Para se aposentar com 100% da média salarial, será preciso contribuir por 40 anos.

Confira a relação tempo de contribuição e média salarial:

  • Quem tiver entre 15 e 20 anos de contribuição, recebe 60% da média salarial
  • 21 anos de contribuição: 62% da média salarial
  • 22 anos de contribuição: 64%
  • 23 anos de contribuição: 66%
  • 24 anos de contribuição: 68%
  • 25 anos de contribuição: 70%
  • 26 anos de contribuição: 72%
  • 27 anos de contribuição: 74%
  • 28 anos de contribuição: 76%
  • 29 anos de contribuição: 78%
  • 30 anos de contribuição: 80%
  • 31 anos de contribuição: 82%
  • 32 anos de contribuição: 84%
  • 33 anos de contribuição: 86%
  • 34 anos de contribuição: 88%
  • 35 anos de contribuição: 90%
  • 36 anos de contribuição: 92%
  • 37 anos de contribuição: 94%
  • 38 anos de contribuição: 96%
  • 39 anos de contribuição: 98%
  • 40 anos de contribuição: 100%

Aposentadoria fica menor se aposentar com 20 anos de contribuição

A advogada Adriane Bramante, presidente do Instituto Brasileiro de Direito Previdenciário, dá um exemplo de como ficaria uma aposentadoria pelas novas regras.

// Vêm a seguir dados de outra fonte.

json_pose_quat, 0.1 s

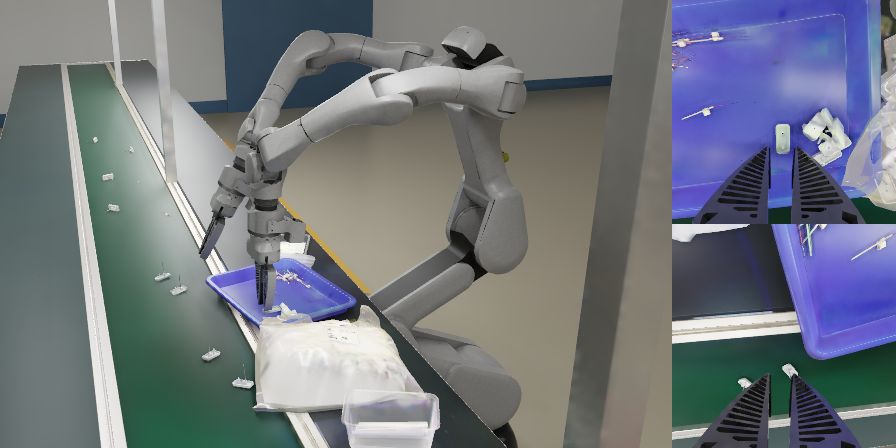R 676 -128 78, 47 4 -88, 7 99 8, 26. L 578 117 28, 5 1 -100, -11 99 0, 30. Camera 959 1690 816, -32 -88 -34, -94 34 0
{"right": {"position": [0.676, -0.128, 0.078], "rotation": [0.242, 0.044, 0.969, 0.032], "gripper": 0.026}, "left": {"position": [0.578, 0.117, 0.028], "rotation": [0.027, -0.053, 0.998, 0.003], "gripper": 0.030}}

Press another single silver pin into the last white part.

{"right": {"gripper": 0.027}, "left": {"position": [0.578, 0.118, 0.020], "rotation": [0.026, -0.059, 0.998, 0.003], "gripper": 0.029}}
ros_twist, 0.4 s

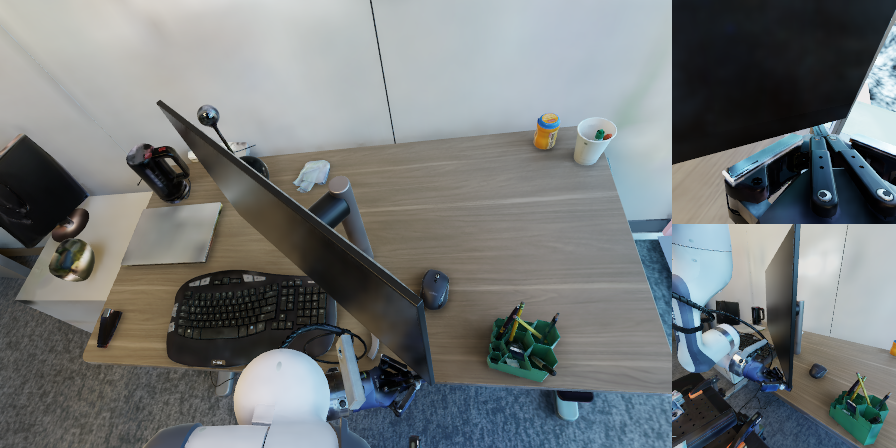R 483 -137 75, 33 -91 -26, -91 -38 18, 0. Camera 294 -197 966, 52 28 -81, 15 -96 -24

No modelo atual, se o cálculo do benefício desse R$ 2.500, a pessoa se aposentaria com R$ 2.125 — 85% dessa renda (70% mais 1% a cada ano, o que dá 85% da média)

Se a PEC for aprovada com as mudanças propostas, essa mesma pessoa se aposenta com R$ 1.500, o equivalente a 60% da média de R$ 2.500.

“Não estamos falando de beneficiar o pobre ou desprestigiar o rico. Estamos falando de pessoas, de trabalhadores que contribuíram para a Previdência Social e que terão prejuízos efetivos no cálculo dos seus benefícios”, diz.

E quem já tem direito a se aposentar agora?

Para quem já tem o direito a se aposentar agora nada muda. É o chamado direito adquirido. Mesmo que a pessoa não tenha solicitado a aposentadoria caso a reforma seja aprovada, ela poderá fazer a qualquer tempo e ter seus direitos garantidos.